釣り旅館を経営している女将さんも生徒にいた。釣り船も持っていてご主人が船頭さんをやっていた。ネットを使って予約を取ることをお教えしホームページを製作してネット予約を始め予約がたくさん入るようになった。女将さんにはホームページの管理の仕方や予約完了返信メールの出し方などを教えてあげた。パソコンを使って旅館の案内や帳票管理もできるようになった。

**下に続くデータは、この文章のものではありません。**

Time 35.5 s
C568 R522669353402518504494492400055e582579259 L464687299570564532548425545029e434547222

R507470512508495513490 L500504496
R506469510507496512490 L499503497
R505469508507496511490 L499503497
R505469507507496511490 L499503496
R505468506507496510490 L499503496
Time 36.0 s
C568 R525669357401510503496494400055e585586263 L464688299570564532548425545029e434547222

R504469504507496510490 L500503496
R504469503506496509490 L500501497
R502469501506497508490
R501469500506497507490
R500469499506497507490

仕出し屋のお母さんはパソコンで仕入れや売り上げの管理がしたいと思って教室にきた。しかし、複式簿記が分からないので最初にパソコン操作ではなく複式簿記を教えてあげた。入ってきたものは向かって右、出て行ったものは向かって左に記入してくださいと教えてから帳票記帳の仕方をパソコンを使ってできるように教えてあげた。仕訳帳さえできればパソコンは簡単に総勘定元帳ができる。

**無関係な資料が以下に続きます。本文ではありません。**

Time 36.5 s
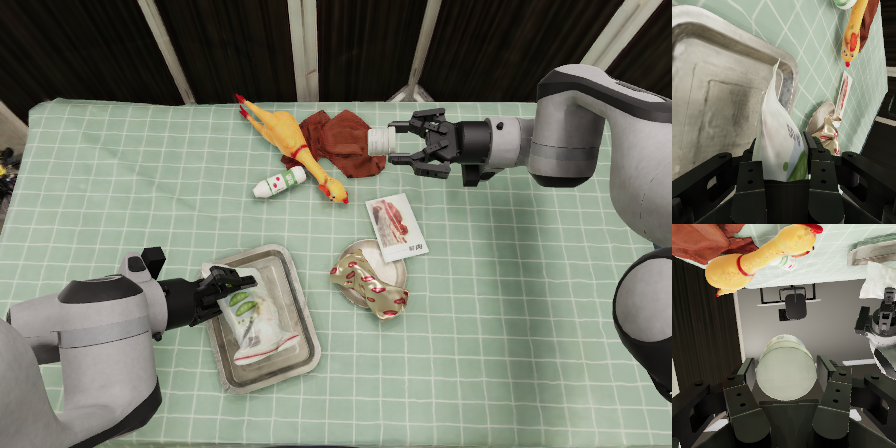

水道屋のご主人は工事日程をパソコンで管理したかった。僕は日程管理はフローチャートを使ってするように指導してからパソコンでフローチャートを製作し、使い方を教えてあげた。請負工事はいつ工事の発注が入ってくるか分からないので事前に請負先に連絡しておくことも大切だと教えた。ついでに営業の仕方や経費の無駄使いを抑えるように経営指導も行った。

漁師のおじいさんは、これまでの経験を残しておきたかった。そこで漁場の地図を作製してそこにひとつひとつ書き込んでいくことにした。季節によって、魚の種類によって変わってくるので同じ漁場の地図が何枚も必要になったがとても喜んでくれた。世界にたったひとつの貴重な漁場の経験則が記帳された資料が出来上がったとき、パソコン操作も孫に教えられるほどになっていた。

どんなパソコンを買ったらいいのか分からないという生徒の方も多かったのでパソコン販売も始めた。お宅に伺ってパソコンの設定やインターネットができる設定をしてあげた。夜中でも修理の応対をしたりして丁寧な応対が評判となりたくさん注文も頂くようになった。中古のパソコンも買い取り、修理して入門機として中古パソコンの販売も始めたが、これも人気があった。

教室に来れない個人でお店を経営している方のところにはこちらから通って指導しに行った。複式簿記の記帳の仕方、青色申告の仕方、確定申告の仕方など個人企業主に必要なことを教えた。ひとりひとりの生徒の方との出会いがこんなにも貴重で楽しく、僕の人生に彩りを添えてくれるものだとは思いもしなかった。僕はこの人たちの喜びを創っている。とっても良い職業に恵まれたものだと心から思っているので働くことが楽しくてしょうがない。